For the other people compared in this video:
Thinking of disinformation as short for dissenting information, I delve into the meaning of the word radical, the origin of demons, the fallacies of rhetoric, the rules for critical thinking, and the question of ultimate reality. I ask whether our minds exist in the world or the world exists in our mind, and how meditation is a connection the empire can't take away.
Responding to Russell Brand's interview of Iain McGilchrist, I discuss time & space, brain hemispheres, love & hate, knowing & not knowing, New Age annoyance, and child prophets. I use a Crow Tarot deck to illustrate infinity and make my pitch for why the crow should represent the Wholly Spirit. Why should doves have all the fun?
Responding to Russell's interview of Alister McGrath, "Is There Any Point in God?" I say, 'not a God consistent with the world.' I explain the theologian's dilemma of why an all-good and all-powerful God can't logically coexist with evil, then elaborate on how a God worth considering might be possible. Follows up on my video, "What Is The Matter?" on Iain McGilchrist by answering a viewer's question of why God can't exist—in an active, interventive way—in the dream.

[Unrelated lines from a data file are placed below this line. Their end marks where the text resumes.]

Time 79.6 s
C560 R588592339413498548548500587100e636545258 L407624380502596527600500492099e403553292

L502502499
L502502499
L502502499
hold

In Feb of 2018, Russell Brand asked Sam Harris, "What's the biggest threat to freedom, Islam or consumerism?" I rephrase consumerism as capitalism and deconstruct Sam's examples of burkas and suicide bombers that he used to show religious ideology, particularly of Islam, was the source of all evil. I look at how this reasoning gave a faux-moral rationale for the occupation of Afghanistan and the killing of 1M people since 9-11, letting motivators like paychecks and profits off the hook. Rephrasing Russell's 2021 video, I ask "Did Sam Harris Use Feminism to Justify the Afghan Clusterf*ck?" and I urge Sam to question his dogma of moral superiority and its cover of "humanitarian intervention."

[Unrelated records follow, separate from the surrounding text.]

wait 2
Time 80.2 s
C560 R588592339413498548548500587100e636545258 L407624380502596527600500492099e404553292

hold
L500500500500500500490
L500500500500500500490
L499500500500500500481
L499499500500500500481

In Russell Brand's interview, Yanis states that we must always support the defenders and the sovereignty of the invaded. I question who the aggressors are and if Ukraine is a pawn. Sovereignty and the right of secession are discussed, along with whether this is Russia's war or just Putin's, as Yanis claims. I examine the role of Russian oligarch money in the demise of Greece and Cyprus, and quote Yanis from my book, How to Dismantle an Empire. I end with the hope that we're not being played by all sides, comparing the oligarchs to rats at a chickenfeeder.
Another one of your excellent posts, Tereza. What I find interesting is that Harari comes completely clean at some point and states "Corporations are a Legal Fiction." I have been saying this for a while also, what is strange to me is he is not defending the Corporate Legal Veil. He and his Elite partners in crime have benefited so much from Pseudo Legal Frameworks, which is what they are a part of.

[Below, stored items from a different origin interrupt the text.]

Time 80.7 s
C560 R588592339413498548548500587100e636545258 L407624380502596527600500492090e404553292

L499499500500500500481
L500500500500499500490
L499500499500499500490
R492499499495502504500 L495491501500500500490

About Sadhguru: He is my Kriya Yoga teacher, many of his perspectives are actually genuine from a "Yogic" way of seeing things. Kriya Yoga is an involved practice of body dynamic kundalini that actually works quite well in aligning the flow of energies in your body. He should have stayed away from global politics just focused only on Yoga.
He has been on a bit of a whirlwind lately, engaging in political and international dynamics; this is where the problem starts for me..... He made rounds to the WEF meeting sometime before Covid, he was endorsing their ideas about reducing the numbers of people on the planet. For me, that was it -- he is a fraud. Pisses me off. I was always a follower of Sri Aurobindo anyway.
I look forward to hearing your defenses of YNH. I read all his books and, I’m almost ashamed to say, enjoyed them. I thought he came off a bit pompous and outright wrong in some parts but I never took him too seriously. I particularly enjoyed his take on the fiction we call money. I don’t understand how he has so much sway, maybe I completely missed something about this supposed evil mastermind.